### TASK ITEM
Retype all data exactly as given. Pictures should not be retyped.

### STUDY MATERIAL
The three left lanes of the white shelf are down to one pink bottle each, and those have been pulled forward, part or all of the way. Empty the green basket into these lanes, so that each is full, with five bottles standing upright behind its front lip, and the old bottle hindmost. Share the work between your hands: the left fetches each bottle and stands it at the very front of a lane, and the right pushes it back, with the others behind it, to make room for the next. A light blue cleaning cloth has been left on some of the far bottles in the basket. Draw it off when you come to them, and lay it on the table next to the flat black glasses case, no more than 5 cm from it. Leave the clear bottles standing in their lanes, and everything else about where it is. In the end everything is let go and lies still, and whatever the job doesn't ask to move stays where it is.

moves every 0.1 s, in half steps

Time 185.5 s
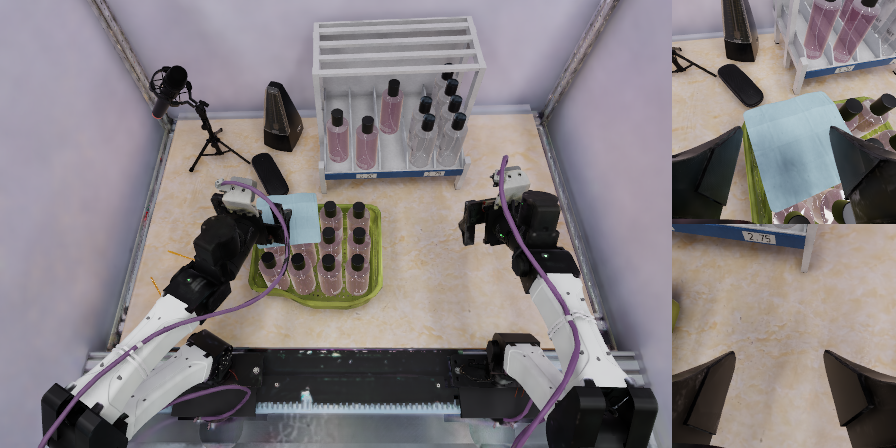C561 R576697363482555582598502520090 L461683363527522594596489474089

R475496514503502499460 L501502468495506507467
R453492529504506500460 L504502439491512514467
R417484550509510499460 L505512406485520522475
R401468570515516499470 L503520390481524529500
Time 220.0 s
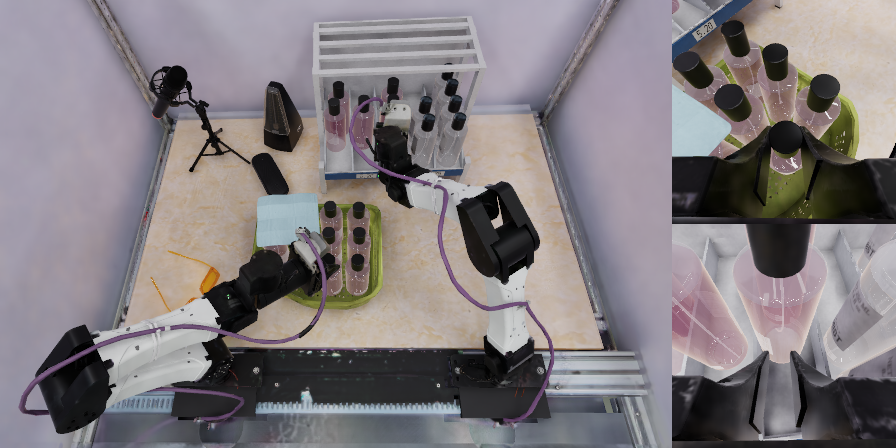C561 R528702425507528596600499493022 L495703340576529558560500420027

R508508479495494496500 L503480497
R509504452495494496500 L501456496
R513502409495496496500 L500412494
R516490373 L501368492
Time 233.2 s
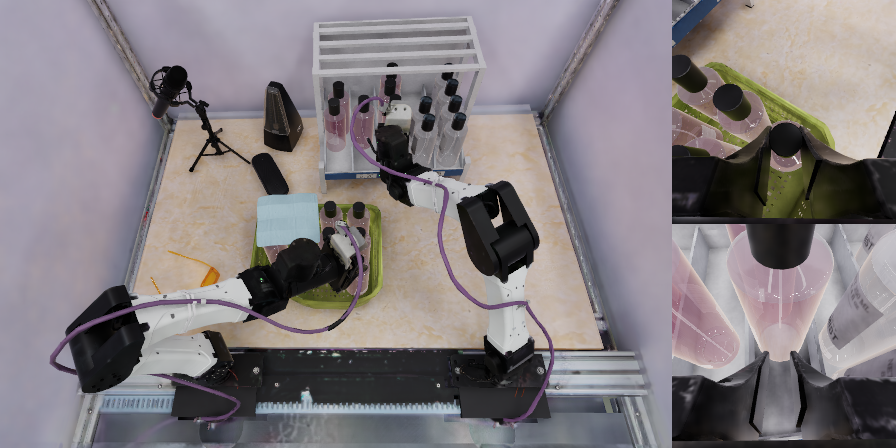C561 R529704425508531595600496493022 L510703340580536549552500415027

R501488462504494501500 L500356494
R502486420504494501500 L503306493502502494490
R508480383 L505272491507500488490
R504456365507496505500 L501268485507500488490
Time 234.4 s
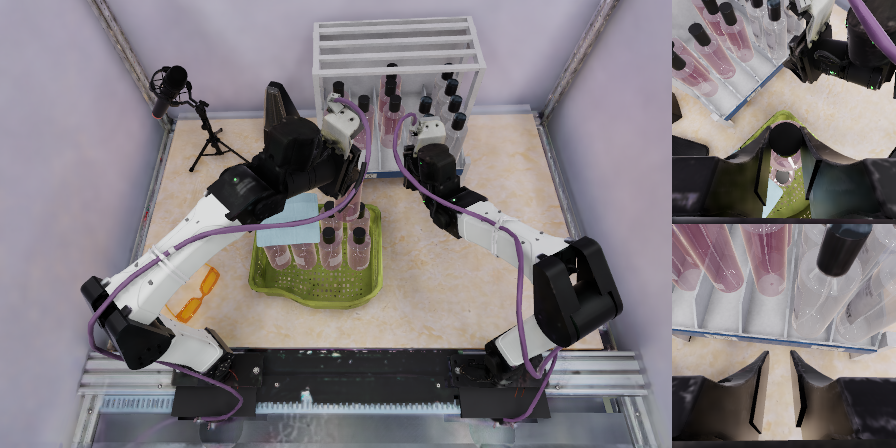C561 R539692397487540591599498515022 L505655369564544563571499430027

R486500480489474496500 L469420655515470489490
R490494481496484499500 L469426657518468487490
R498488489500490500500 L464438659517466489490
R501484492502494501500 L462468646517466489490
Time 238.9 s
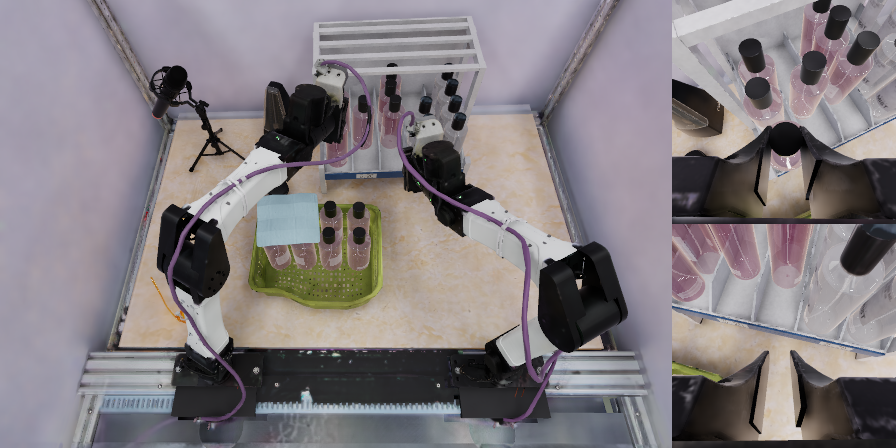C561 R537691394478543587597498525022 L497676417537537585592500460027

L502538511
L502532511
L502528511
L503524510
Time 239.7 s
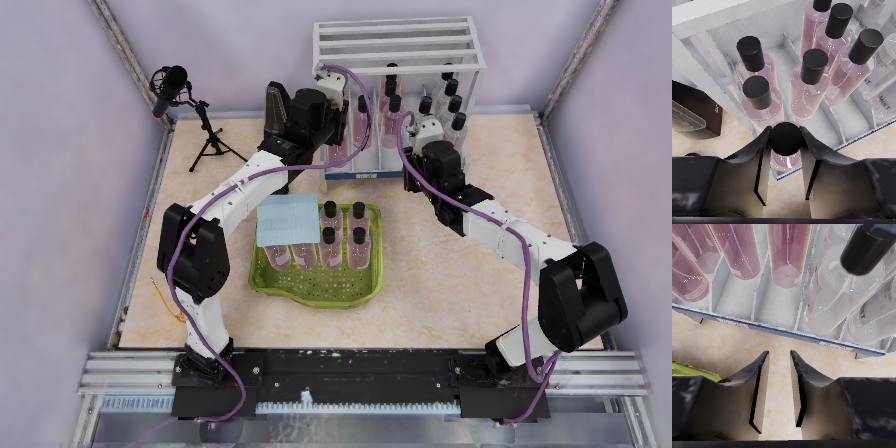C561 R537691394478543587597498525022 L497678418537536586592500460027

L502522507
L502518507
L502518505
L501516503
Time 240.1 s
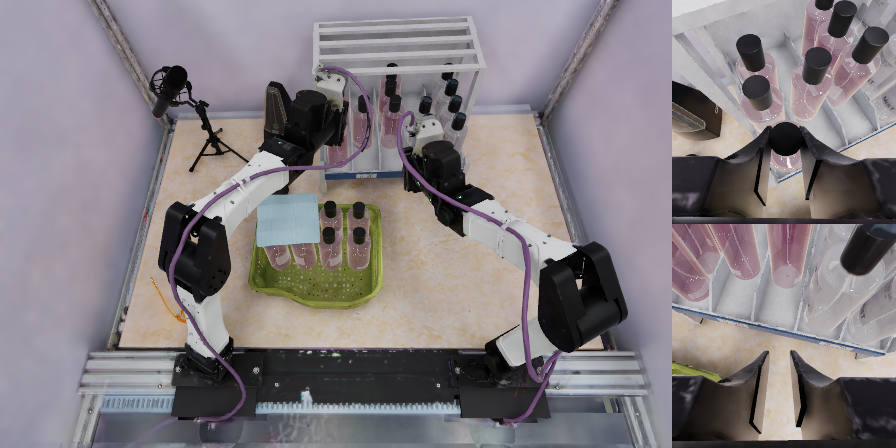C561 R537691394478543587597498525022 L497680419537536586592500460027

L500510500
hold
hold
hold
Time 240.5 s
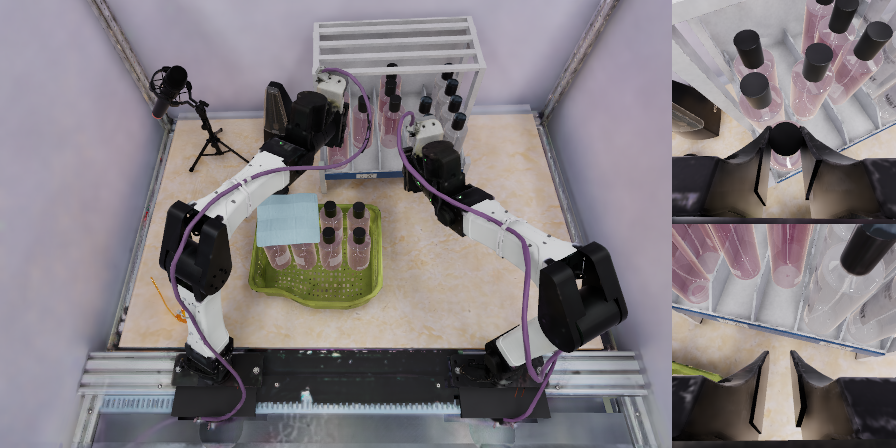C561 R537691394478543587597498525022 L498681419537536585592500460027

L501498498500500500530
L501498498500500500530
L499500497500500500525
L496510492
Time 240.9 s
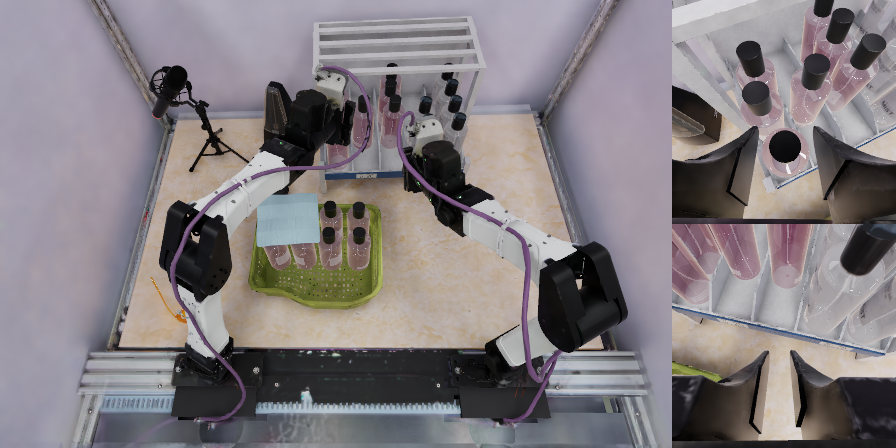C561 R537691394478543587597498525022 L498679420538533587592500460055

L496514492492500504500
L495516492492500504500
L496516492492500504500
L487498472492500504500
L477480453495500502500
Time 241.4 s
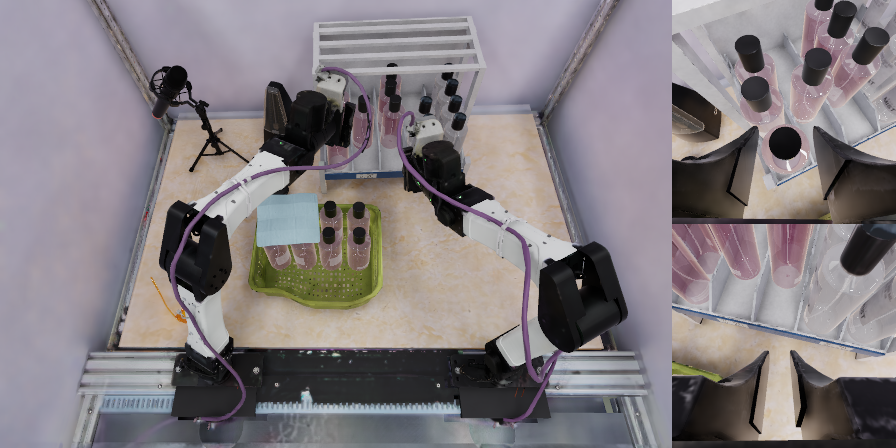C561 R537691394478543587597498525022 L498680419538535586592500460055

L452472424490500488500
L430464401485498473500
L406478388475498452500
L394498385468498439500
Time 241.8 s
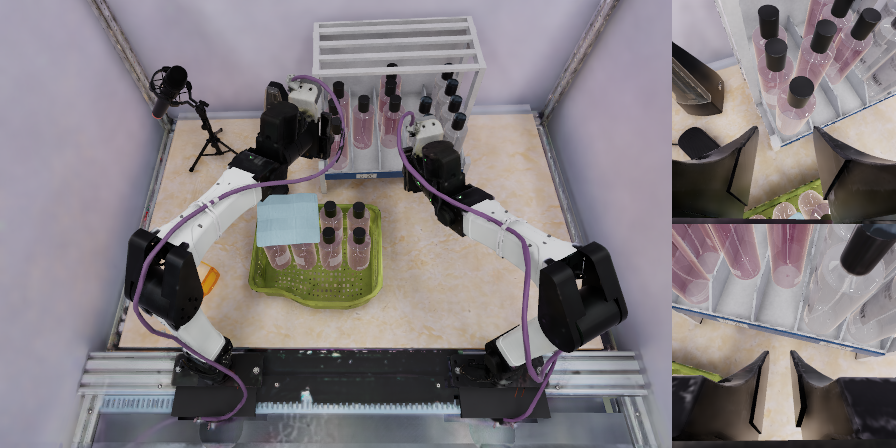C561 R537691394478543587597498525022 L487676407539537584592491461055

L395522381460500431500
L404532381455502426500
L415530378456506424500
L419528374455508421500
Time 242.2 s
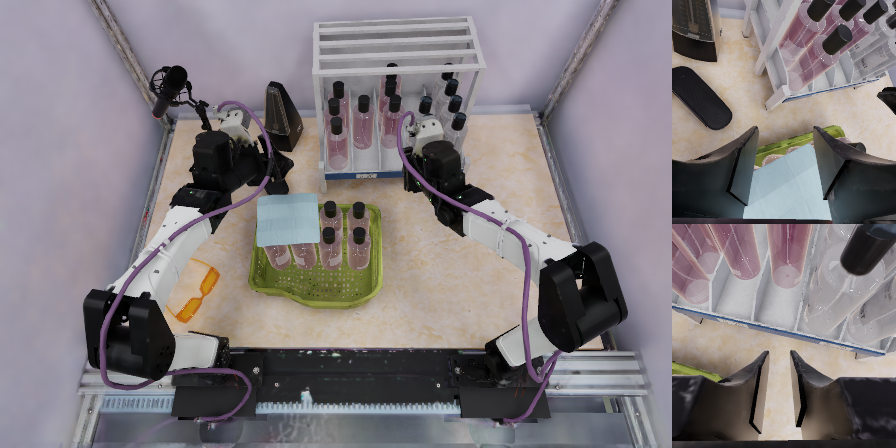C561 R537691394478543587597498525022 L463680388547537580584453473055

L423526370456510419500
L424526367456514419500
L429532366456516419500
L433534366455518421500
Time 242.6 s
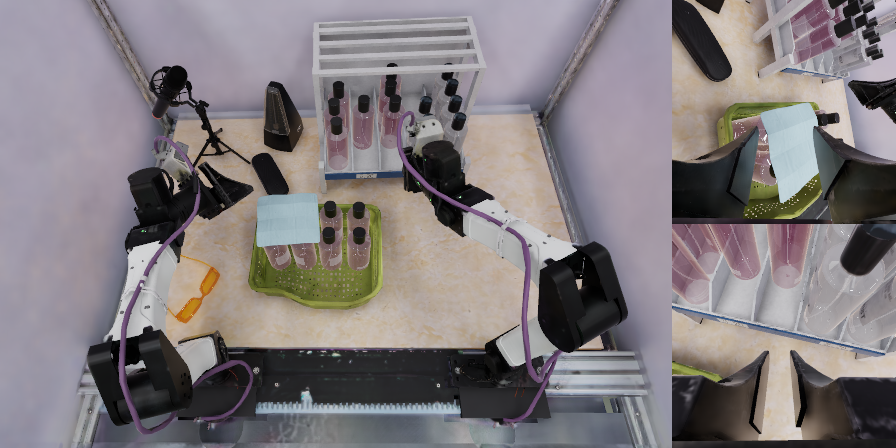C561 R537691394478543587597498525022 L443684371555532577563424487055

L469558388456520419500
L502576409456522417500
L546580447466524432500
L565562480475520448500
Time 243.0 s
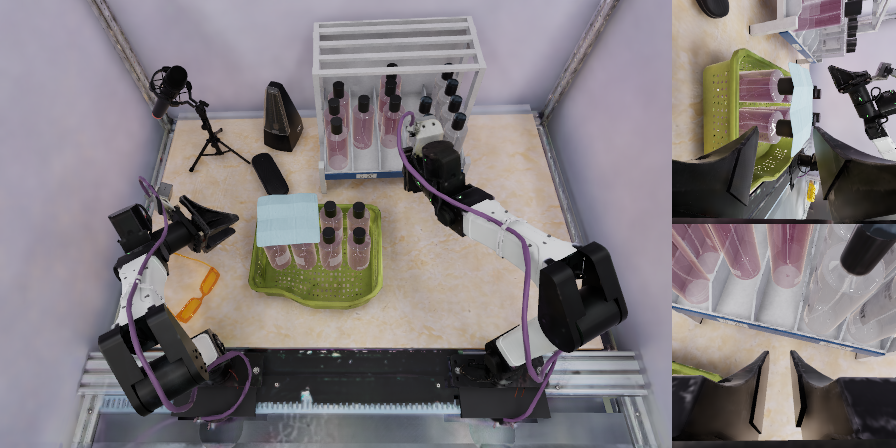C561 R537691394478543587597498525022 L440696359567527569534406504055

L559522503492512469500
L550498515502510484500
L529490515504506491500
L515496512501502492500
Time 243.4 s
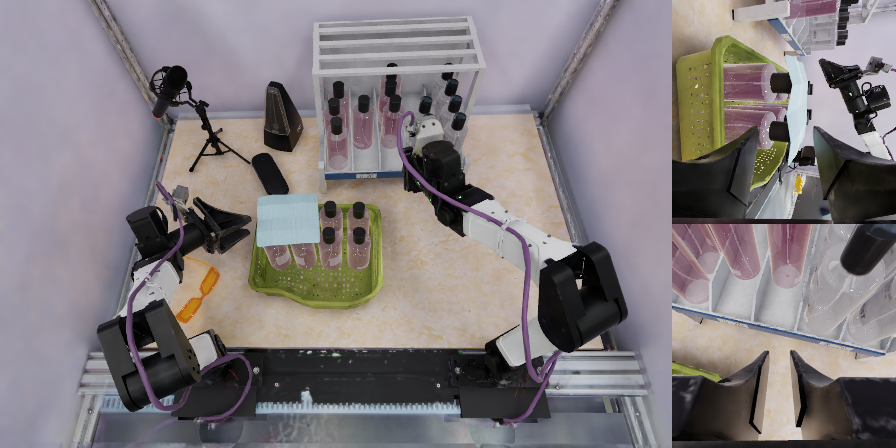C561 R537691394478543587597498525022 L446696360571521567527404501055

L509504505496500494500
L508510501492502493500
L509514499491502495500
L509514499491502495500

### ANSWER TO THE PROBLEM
The three left lanes of the white shelf are down to one pink bottle each, and those have been pulled forward, part or all of the way. Empty the green basket into these lanes, so that each is full, with five bottles standing upright behind its front lip, and the old bottle hindmost. Share the work between your hands: the left fetches each bottle and stands it at the very front of a lane, and the right pushes it back, with the others behind it, to make room for the next. A light blue cleaning cloth has been left on some of the far bottles in the basket. Draw it off when you come to them, and lay it on the table next to the flat black glasses case, no more than 5 cm from it. Leave the clear bottles standing in their lanes, and everything else about where it is. In the end everything is let go and lies still, and whatever the job doesn't ask to move stays where it is.

moves every 0.1 s, in half steps

Time 185.5 s
C561 R576697363482555582598502520090 L461683363527522594596489474089

R475496514503502499460 L501502468495506507467
R453492529504506500460 L504502439491512514467
R417484550509510499460 L505512406485520522475
R401468570515516499470 L503520390481524529500
Time 220.0 s
C561 R528702425507528596600499493022 L495703340576529558560500420027

R508508479495494496500 L503480497
R509504452495494496500 L501456496
R513502409495496496500 L500412494
R516490373 L501368492
Time 233.2 s
C561 R529704425508531595600496493022 L510703340580536549552500415027

R501488462504494501500 L500356494
R502486420504494501500 L503306493502502494490
R508480383 L505272491507500488490
R504456365507496505500 L501268485507500488490
Time 234.4 s
C561 R539692397487540591599498515022 L505655369564544563571499430027

R486500480489474496500 L469420655515470489490
R490494481496484499500 L469426657518468487490
R498488489500490500500 L464438659517466489490
R501484492502494501500 L462468646517466489490
Time 238.9 s
C561 R537691394478543587597498525022 L497676417537537585592500460027

L502538511
L502532511
L502528511
L503524510
Time 239.7 s
C561 R537691394478543587597498525022 L497678418537536586592500460027

L502522507
L502518507
L502518505
L501516503
Time 240.1 s
C561 R537691394478543587597498525022 L497680419537536586592500460027

L500510500
hold
hold
hold
Time 240.5 s
C561 R537691394478543587597498525022 L498681419537536585592500460027

L501498498500500500530
L501498498500500500530
L499500497500500500525
L496510492
Time 240.9 s
C561 R537691394478543587597498525022 L498679420538533587592500460055

L496514492492500504500
L495516492492500504500
L496516492492500504500
L487498472492500504500
L477480453495500502500
Time 241.4 s
C561 R537691394478543587597498525022 L498680419538535586592500460055

L452472424490500488500
L430464401485498473500
L406478388475498452500
L394498385468498439500
Time 241.8 s
C561 R537691394478543587597498525022 L487676407539537584592491461055

L395522381460500431500
L404532381455502426500
L415530378456506424500
L419528374455508421500
Time 242.2 s
C561 R537691394478543587597498525022 L463680388547537580584453473055

L423526370456510419500
L424526367456514419500
L429532366456516419500
L433534366455518421500
Time 242.6 s
C561 R537691394478543587597498525022 L443684371555532577563424487055

L469558388456520419500
L502576409456522417500
L546580447466524432500
L565562480475520448500
Time 243.0 s
C561 R537691394478543587597498525022 L440696359567527569534406504055

L559522503492512469500
L550498515502510484500
L529490515504506491500
L515496512501502492500
Time 243.4 s
C561 R537691394478543587597498525022 L446696360571521567527404501055

L509504505496500494500
L508510501492502493500
L509514499491502495500
L509514499491502495500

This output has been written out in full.